Tuesday, October 26, 2010
Chapter 8
Mergers are business combination transactions involving the combination of two or more companies into a single entity.
Source: SEC.gov
What makes a merger successful? Can success be measured immediately or in the long run? Many factors should be considered before merging. Reviewing what each company offers, determining whether the goods are compliments, and deciding whether the expanded customer base will open upnew markets can help decide whether a merger is a good idea. Other factors, such as the two company cultures and the ability to unite, should also be considered. Sometimes mergers lead to products/services which cannibalize each other and cause direct competition with very little differentiation.
According to the CNBC slide shows in the link below, one of the best mergers was that of Disney and Pixar.

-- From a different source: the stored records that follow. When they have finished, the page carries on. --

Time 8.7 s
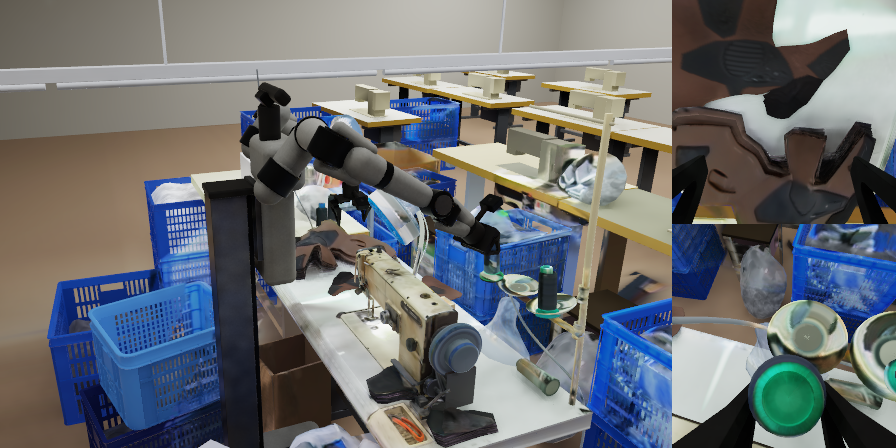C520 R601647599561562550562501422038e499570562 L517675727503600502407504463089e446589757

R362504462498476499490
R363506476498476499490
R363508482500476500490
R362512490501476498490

With competitors of the big and small screen all using digital cartoons instead of the traditional methods of cartooning the merging of Disney storytelling with Pixar's expertise in digital cartoons allowed Disney to stay a leader in animation combining forces with another leader in digital graphics.
Alternatively, mergers could turn into disasters. For instance, the merger of TimeWarner with AOL was thought to bring the synergies of print and online world together. Unfortunately, this deal did not consider future technologies and how rapidly AOL's core, dial-up internet, would become obsolete.
Top 10 Best (and Worst) Mergers of All Time - CNBC
Monday, October 18, 2010
Chapter 7
CAPITAL RATIONING
The allocation of a finite quantity of resources over different possible uses.
“Developing innovative new products and services is a expensive and time consuming. It is also extremely risky – most studies have indicated that the vast majority of development projects fail.” This is when capital rationing is put into place. Rationalizing which projects are worth investing in and which aren’t. But what if you can almost have guaranteed results in R&D, what if an organization could hire someone who constantly provides results. What would be the return on investment in such a scenario?
Warner Babcock Institute is an “academic style laboratory but [financed] like a contract R&D business.” Within this organization every project contributes to another organization’s research and development with a high yield of results, patents and new technologies. The institute whole heartedly implements green technologies and behaviors as part of its organizational culture. Most of their work revolves around biology and chemistry, but they have inventions including a less energy intensive method of developing solar panels.
http://pubs.acs.org/cen/science/88/8840sci1.html
Tuesday, October 5, 2010
Chapter 5
INCUMBENT INERTIA
The tendency for incumbents to be slow to respond to changes in the industry environment due to their large size, established routines, or prior strategic commitments to existing suppliers and customers.
Even though Microsoft was not first to develop the smart phone, it seems to have suffered from some of the general disadvantages of first movers. One of the missteps, the Kin, only lasted in the market for two months before being discontinued. The new software Microsoft is developing, Windows Phone 7, is intended to compete more with the iPhone and Google’s Android; a slow but steady step toward responding to the industry environment.
While the iPhone OS is completely integrated with the hardware, Microsoft still only plans to develop a phone OS and license it out. This really seems like the old tendencies of the giant. License the software and let others worry about the hardware, reminds me of Windows and Dell. This strategy assumes the hardware developers will maximize the software capability. Unlike with computers, where the keyboard, mouse, monitor and other peripherals are fairly standard, cell phones still come in an array of styles. Placing all bets on the hardware developer knowing what’s best to meet market demands is risky, especially when the new OS intends to deliver a new user interface. Will there be synergy between software, hardware and user?